Aziz and I were born the same year. Mama Aicha had nursed me along with Aziz. We drank the same milk, we studied at the same schools, and we read the same books. Together we dreamed of a cultural revolution that would bring prosperity to our humble families. A revolution that would stay its course until it had granted dignity to all the children of this nation. Mama Aicha’s home was next to ours, at the entrance of el-Rahba el-Kadima alley, only a few steps from Jemaa el-Fnaa. It was a beautiful house, overflowing with life. Pots of chrysanthemums, narcissus, jasmine, and crocus clustered along the walls of its interior courtyard, and basil and lavender spilled from trellises across the tiled floors.
In the middle of the courtyard was a large planter box that held a towering mulberry tree whose branches shaded the entire area. Toward the end of winter, the tree filled with magnificently colored migratory moths whose wings made a rustling sound like the ethereal music of sacred temples. As small children, Aziz and I would watch them for hours on end, and we were tempted to try to catch them so that we could keep listening to the music of their wings in private, while we read or studied our lessons. But Mama Aicha was always there to stop us from getting too close to them.

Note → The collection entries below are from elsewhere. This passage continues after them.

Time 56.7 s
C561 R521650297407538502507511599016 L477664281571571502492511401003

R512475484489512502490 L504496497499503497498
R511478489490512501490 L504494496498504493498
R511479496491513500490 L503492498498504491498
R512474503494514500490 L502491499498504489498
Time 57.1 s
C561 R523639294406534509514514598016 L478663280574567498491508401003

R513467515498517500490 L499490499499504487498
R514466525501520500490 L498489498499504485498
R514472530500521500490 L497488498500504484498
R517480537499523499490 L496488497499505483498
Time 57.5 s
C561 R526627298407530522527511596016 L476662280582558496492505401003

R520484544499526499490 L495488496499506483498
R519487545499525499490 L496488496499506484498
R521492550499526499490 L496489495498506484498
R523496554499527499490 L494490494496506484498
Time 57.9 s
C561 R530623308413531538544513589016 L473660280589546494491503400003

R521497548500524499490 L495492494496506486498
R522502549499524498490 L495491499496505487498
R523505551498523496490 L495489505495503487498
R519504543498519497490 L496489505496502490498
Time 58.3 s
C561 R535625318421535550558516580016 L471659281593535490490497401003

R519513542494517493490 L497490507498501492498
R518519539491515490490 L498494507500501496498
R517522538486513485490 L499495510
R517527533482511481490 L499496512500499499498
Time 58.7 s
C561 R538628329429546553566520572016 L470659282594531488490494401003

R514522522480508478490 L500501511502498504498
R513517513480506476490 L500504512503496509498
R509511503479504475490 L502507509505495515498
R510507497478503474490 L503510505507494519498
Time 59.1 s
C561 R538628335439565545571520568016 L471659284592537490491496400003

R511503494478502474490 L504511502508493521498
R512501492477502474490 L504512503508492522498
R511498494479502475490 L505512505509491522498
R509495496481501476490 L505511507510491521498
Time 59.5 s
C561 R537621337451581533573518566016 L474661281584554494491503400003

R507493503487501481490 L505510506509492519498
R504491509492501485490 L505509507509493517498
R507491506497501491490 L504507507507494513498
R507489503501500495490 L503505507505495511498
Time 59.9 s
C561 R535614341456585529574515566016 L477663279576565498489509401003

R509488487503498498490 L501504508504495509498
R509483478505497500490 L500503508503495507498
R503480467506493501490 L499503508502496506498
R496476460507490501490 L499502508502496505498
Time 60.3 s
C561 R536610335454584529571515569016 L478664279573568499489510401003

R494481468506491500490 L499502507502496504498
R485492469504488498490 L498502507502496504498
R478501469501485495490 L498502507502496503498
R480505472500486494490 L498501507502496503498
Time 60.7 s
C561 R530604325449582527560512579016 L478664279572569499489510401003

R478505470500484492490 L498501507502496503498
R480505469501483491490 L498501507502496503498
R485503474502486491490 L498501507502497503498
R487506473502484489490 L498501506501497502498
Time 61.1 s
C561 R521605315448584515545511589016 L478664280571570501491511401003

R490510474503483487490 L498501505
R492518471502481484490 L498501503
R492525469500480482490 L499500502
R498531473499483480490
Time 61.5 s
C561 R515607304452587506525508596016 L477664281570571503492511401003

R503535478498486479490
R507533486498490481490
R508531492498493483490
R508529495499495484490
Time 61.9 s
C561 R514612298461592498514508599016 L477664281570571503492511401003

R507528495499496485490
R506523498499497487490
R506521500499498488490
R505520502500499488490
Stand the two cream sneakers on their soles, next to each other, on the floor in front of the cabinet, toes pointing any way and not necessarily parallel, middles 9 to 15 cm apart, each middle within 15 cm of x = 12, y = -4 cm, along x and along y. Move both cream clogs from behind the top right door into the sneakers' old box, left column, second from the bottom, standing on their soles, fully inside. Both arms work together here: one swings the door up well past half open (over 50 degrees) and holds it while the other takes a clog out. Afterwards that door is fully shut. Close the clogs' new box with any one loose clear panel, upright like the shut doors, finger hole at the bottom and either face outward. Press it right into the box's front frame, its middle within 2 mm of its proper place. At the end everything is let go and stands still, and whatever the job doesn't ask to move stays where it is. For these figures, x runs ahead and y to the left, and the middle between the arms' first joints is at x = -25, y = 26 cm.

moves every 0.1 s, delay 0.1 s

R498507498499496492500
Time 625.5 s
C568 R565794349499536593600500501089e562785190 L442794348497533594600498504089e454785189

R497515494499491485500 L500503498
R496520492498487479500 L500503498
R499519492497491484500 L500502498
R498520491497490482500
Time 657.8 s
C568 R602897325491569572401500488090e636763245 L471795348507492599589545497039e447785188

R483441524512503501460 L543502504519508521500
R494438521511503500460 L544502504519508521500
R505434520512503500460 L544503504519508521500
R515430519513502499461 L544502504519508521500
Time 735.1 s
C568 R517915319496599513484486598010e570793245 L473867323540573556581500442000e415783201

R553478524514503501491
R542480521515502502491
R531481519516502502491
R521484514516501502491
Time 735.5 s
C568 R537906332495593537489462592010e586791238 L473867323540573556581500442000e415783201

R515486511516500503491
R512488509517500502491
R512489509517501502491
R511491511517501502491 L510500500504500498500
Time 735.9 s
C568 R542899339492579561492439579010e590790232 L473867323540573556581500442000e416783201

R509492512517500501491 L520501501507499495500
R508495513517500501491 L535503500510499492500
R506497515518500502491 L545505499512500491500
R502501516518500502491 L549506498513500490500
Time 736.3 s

“These moths are going to lay eggs, and from their eggs hundreds of larvae will come out, and they will make cocoons,” she’d tell us.
Every time she repeated this our jaws would drop in amazement. She would laugh and explain to us each time how the larva was the silkworm and the cocoon was the ball of silk.
We would ask her: “Why won’t you let us play with the balls of silk?”
And every time she would answer: “Because I’m going to turn them into thread, and from this thread I’ll weave a purple cloth called organdy, to make a kaftan so fine that only a princess or a queen would wear one like it.”